Mosasaurs inhabited a wide range of marine environments, from shallow coastal waters to the open ocean. Their fossils have been discovered globally, indicating their widespread presence during the Cretaceous period.

As apex predators, mosasaurs fed on a diverse diet including fish, mollusks, birds, and smaller marine reptiles. They were likely ambush predators, using their speed and agility to surprise prey.

Reproduction and behavior

Unlike many marine reptiles of their time, mosasaurs gave birth to live young. This adaptation allowed them to avoid the vulnerability of laying eggs on land and further solidified their dominance in the marine ecosystem.

While not much is known about their social behavior, some evidence suggests that mosasaurs might have exhibited schooling or pack-hunting behaviors, similar to some species of modern-day dolphins and sharks.

Extinction and legacy

Mosasaurs, along with many other species, fell victim to the mass extinction event at the end of the Cretaceous period, about 66 million years ago.

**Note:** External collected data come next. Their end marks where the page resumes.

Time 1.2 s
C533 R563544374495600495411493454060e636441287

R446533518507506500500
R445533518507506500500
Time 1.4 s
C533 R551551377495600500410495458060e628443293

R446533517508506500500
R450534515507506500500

This event, likely caused by a massive asteroid impact, led to significant changes in Earth’s climate and ecosystems, rendering these mighty creatures extinct.

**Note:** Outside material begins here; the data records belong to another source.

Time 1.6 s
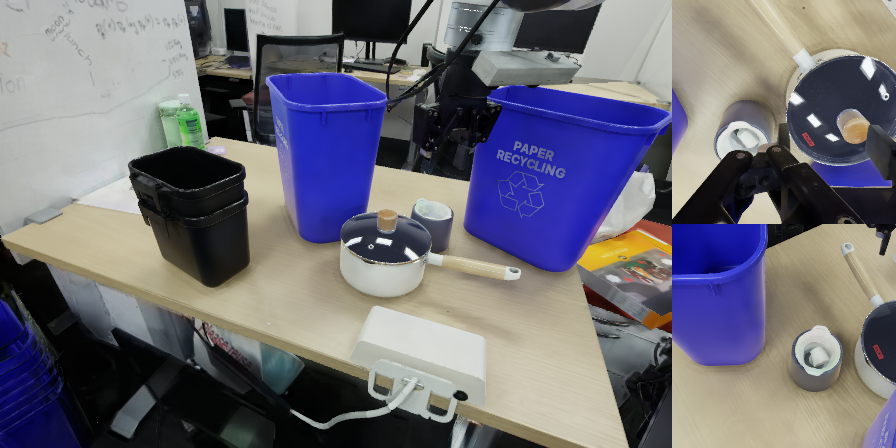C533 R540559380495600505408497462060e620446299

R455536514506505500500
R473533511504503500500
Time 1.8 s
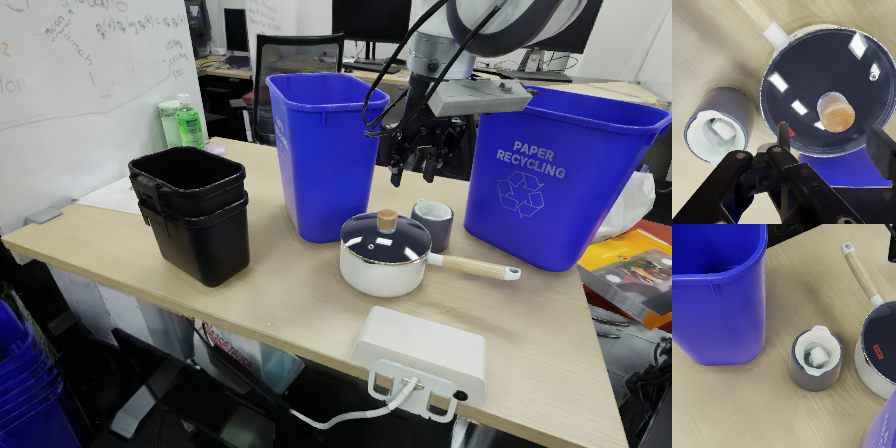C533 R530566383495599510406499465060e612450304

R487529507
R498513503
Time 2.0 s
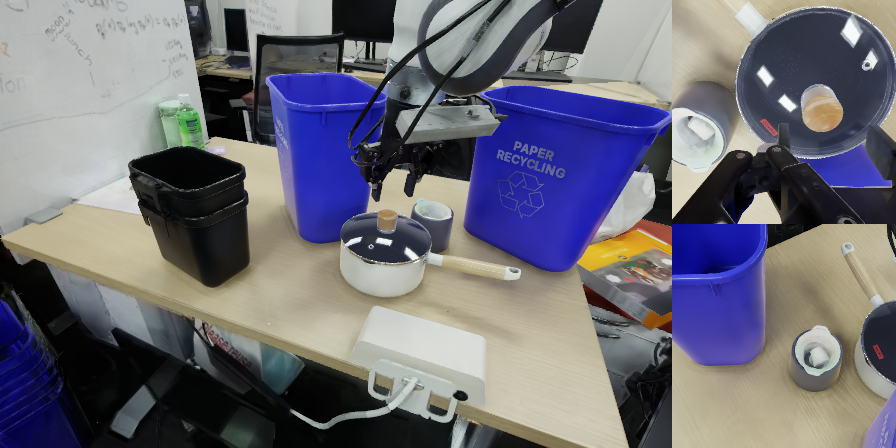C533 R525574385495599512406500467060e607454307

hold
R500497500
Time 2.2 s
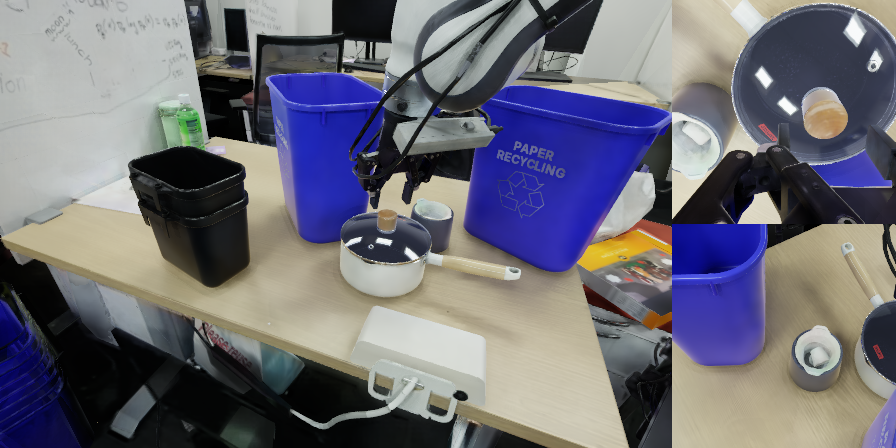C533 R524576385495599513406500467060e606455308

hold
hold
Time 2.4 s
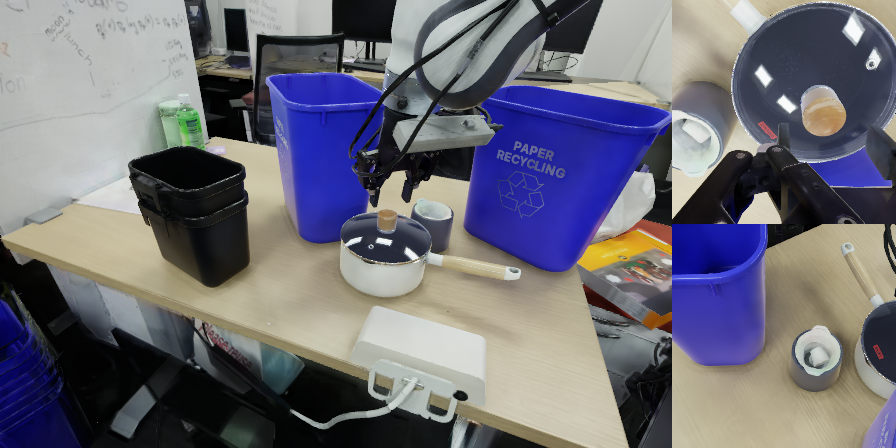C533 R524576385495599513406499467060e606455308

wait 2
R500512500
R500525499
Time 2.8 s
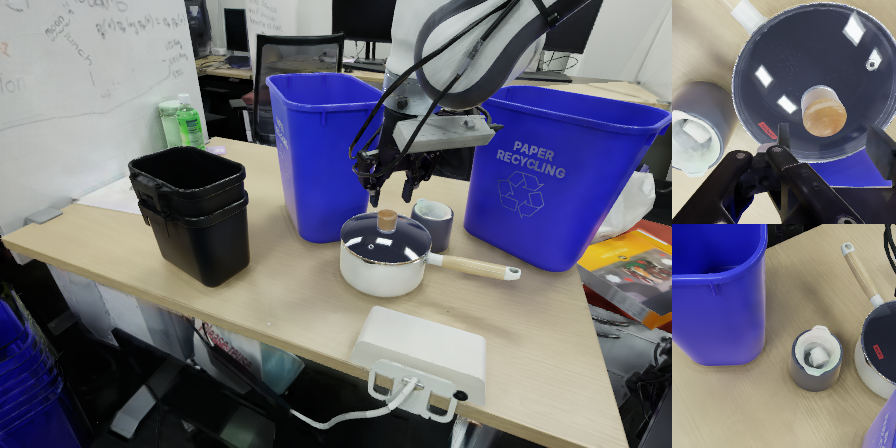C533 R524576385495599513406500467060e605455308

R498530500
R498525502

Today, mosasaurs capture our imagination and contribute significantly to our understanding of prehistoric marine life. Their fossils provide valuable insights into the evolutionary history of reptiles and the dynamics of ancient marine ecosystems.

In summary, mosasaurs, the great marine lizards of the Cretaceous, represent an incredible chapter in the story of life on Earth. Their evolution, adaptation, and eventual extinction offer a compelling glimpse into the past, reminding us of the ever-changing nature of life on our planet.

The full study was published in the Journal of Systematic Palaeontology.